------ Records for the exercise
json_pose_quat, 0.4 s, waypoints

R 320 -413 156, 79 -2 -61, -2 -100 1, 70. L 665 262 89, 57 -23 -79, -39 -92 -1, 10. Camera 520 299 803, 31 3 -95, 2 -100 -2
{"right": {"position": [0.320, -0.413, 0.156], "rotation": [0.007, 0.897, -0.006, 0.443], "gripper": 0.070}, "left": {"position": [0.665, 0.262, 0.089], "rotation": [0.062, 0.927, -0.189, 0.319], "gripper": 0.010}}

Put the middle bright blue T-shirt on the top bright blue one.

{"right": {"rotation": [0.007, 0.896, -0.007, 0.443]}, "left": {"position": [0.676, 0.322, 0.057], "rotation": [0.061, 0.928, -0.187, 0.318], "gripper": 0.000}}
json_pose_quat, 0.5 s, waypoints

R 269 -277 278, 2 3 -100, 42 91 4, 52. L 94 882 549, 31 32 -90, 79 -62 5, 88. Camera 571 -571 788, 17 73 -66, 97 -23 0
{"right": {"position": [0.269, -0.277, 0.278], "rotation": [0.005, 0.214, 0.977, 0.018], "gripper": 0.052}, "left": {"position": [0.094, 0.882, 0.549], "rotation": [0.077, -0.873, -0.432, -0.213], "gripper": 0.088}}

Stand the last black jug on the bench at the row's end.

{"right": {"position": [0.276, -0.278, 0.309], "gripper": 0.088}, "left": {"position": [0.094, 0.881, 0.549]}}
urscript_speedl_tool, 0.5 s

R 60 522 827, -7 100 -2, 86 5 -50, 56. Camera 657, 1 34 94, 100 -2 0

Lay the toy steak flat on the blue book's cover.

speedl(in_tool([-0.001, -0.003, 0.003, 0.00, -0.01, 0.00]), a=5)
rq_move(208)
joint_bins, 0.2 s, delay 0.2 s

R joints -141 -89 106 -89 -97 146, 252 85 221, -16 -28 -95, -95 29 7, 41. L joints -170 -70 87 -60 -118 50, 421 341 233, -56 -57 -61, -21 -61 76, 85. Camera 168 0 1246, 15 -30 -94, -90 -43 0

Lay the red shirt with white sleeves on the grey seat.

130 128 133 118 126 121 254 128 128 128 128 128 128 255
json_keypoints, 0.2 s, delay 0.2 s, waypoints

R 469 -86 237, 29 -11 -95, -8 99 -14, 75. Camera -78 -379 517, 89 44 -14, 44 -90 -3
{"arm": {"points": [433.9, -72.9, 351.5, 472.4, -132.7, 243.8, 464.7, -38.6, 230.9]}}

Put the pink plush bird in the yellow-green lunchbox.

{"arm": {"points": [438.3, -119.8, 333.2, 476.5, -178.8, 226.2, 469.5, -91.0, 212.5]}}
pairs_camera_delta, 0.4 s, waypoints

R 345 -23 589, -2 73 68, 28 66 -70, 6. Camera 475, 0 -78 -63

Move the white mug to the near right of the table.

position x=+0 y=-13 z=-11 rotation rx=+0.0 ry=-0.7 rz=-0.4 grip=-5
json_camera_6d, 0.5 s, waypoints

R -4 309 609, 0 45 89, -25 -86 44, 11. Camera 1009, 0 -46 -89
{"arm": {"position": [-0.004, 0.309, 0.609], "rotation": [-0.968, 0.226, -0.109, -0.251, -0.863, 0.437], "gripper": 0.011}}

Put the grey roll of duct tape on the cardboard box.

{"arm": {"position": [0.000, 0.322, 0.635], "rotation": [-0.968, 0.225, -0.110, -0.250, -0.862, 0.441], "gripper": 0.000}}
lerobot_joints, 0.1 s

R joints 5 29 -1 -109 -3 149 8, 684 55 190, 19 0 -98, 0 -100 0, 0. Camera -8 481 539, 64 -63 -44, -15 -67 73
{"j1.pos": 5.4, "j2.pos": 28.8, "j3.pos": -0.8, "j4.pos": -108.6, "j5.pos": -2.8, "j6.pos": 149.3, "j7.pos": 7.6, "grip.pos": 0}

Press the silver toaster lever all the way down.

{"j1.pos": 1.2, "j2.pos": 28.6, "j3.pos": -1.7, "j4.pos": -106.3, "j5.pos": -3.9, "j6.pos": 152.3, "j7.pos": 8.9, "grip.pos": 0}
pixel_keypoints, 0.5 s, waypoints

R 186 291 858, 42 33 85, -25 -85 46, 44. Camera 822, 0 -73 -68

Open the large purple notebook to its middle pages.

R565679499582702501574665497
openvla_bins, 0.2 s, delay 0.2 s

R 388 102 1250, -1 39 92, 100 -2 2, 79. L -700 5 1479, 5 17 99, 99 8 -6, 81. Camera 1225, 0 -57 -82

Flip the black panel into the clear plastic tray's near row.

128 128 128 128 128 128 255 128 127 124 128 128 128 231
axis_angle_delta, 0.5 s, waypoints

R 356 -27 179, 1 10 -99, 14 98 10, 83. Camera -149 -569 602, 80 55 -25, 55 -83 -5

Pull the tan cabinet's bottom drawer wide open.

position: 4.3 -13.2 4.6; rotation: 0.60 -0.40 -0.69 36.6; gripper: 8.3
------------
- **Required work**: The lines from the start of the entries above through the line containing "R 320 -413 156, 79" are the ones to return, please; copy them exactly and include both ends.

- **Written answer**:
json_pose_quat, 0.4 s, waypoints

R 320 -413 156, 79 -2 -61, -2 -100 1, 70. L 665 262 89, 57 -23 -79, -39 -92 -1, 10. Camera 520 299 803, 31 3 -95, 2 -100 -2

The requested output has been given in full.